Can we meet at 9:30? At the southern end? See you then!
Three friends happily greet each other, find comfortable seats and order coffees and teas. School starts next week. We exchange books: Interactive Writing, Literacy Work Stations, Narrative Inquiry – but today, we don’t take the time to peruse and discuss them. Instead, conversation flows around the new school year. “Have you been into your room yet?” “How many children in your class this year?” “Will you do anything differently?”
We discuss concerns about typically ‘touchy’ topics—levelled books, sight words, home reading…. and today, the new Australian curriculum. We share classroom ideas—about building word walls, using new picture books, adapting aspects of the Daily5.
Finally, we encourage personal growth interests—blogging, Pinterest, photography – pursuits that are important to our professional and personal lives, despite family commitments, work constraints and never enough time. We’ll continue to text, email and meet over coffee.
In the meantime…
Here are two resources to help you get started with school:
1: A re-publish of my Starting School Series of blogs which will be e-mailed to my blog subscribers daily this week, including:
4 Days to go – organising activity areas: mat area, computer area, word wall…
3 Days to go – unpacking, sorting and starting the calendar wall…
2 Days to go – selecting reading, maths, science & art materials…
1 Day to go – message board, name tags, book baskets, hands-on materials…

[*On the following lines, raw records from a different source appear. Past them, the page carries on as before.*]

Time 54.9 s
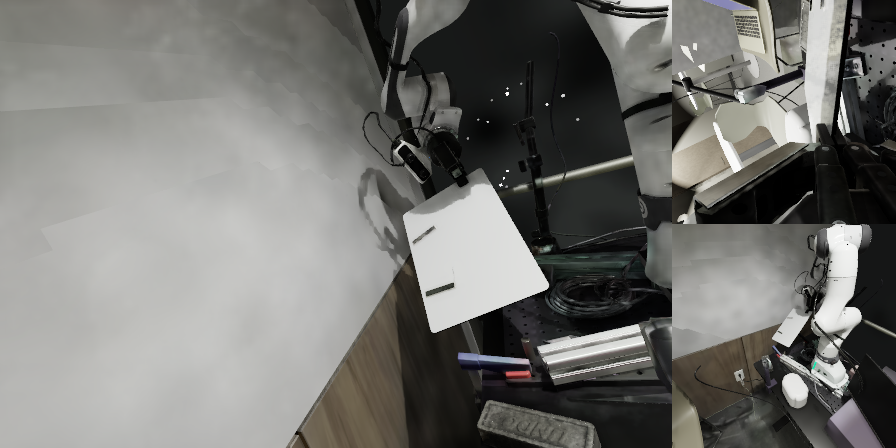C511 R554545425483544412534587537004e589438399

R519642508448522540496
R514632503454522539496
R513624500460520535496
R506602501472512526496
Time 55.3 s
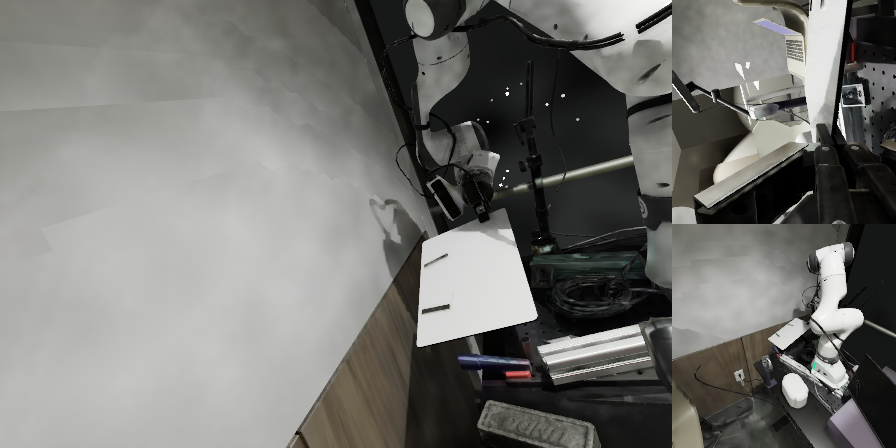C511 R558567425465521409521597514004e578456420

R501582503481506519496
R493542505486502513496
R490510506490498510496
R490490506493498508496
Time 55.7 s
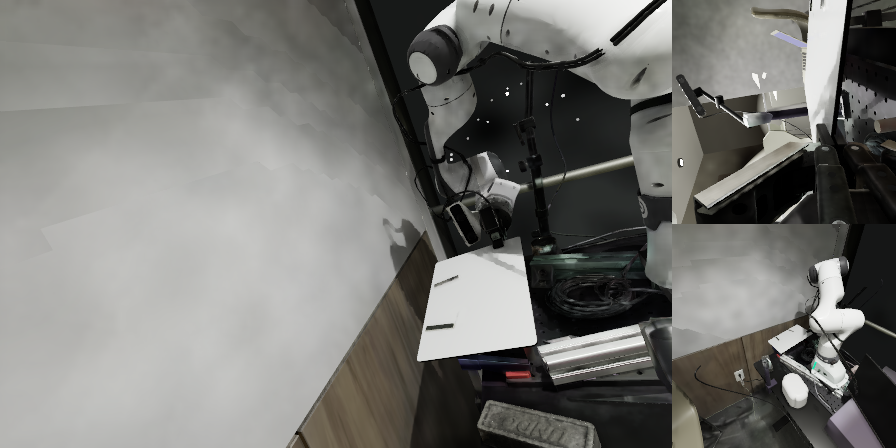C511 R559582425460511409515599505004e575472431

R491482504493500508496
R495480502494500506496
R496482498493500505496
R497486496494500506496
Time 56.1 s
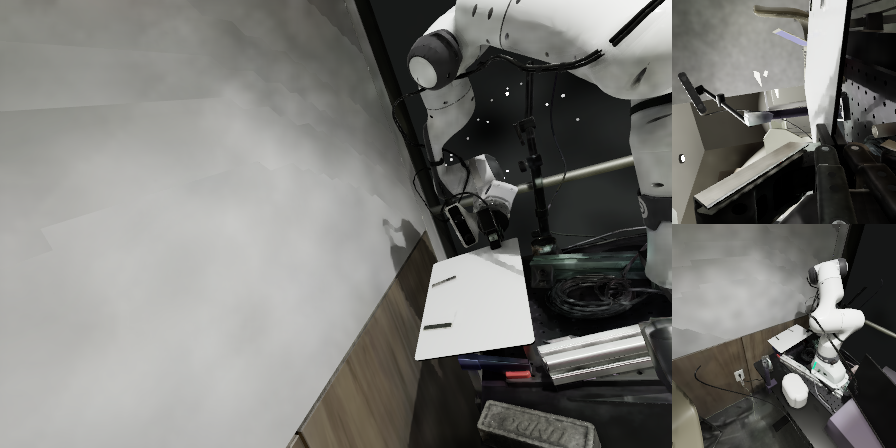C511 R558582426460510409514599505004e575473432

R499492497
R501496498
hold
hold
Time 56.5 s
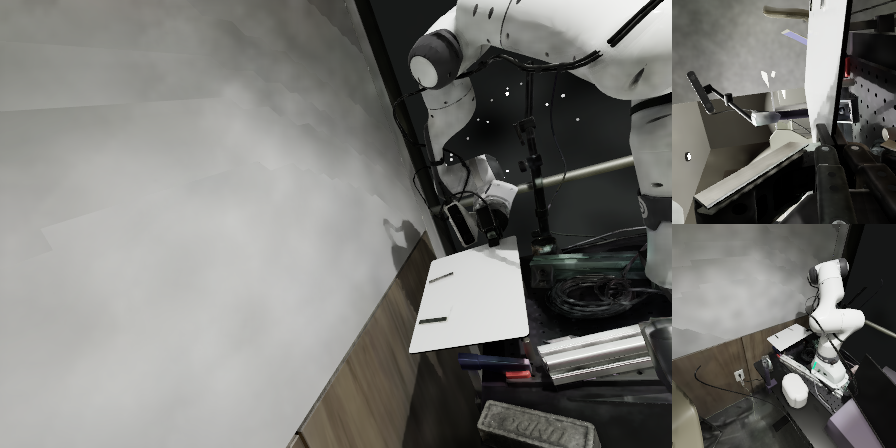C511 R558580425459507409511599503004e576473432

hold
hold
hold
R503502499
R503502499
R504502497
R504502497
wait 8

First day – getting children reading, writing and drawing on day one…
and
2: Three downloads of rhymes – ideal for beginning readers in the first weeks of school. Click on a title and save or print your copy:
10 Rhymes to start the year
Ten lyrical rhymes to use with your beginning readers.
8 Number Rhymes
Eight great counting and number rhymes for beginning readers.
8 Transition Rhymes
Eight ryhmes for early years teachers to transition children smoothly from one activity to another.
ENJOY!
Coral
Comments on: "Thinking about school – over coffee" (2)
Now that I have spent a few days with my new class, I can see that there are some whose literacy levels are fairly high, and others who seem to be at the very beginning. Do you have any suggestions for managing these differences and in particular:
* when some children run memorised lines from a book together, pointing to one word, but
saying about three.
* when some children can not form letters in writing, or they write them from the bottom, or
back to front.
* when children are expected to be writing a sentence every day in the curriculum, but
some children’s literacy level means they’re flat out copying a letter correctly.
I’d love to hear how you have tackled these difficulties getting going. Many thanks, Sally
Hi Sally,
Differences in literacy levels are not uncommon in Early Years classrooms. How you deal with the differences is the important part.
I will answer your questions in a blog post shortly. Meanwhile – enjoy getting to know the children. Look at what the children CAN do and build from there. Have fun!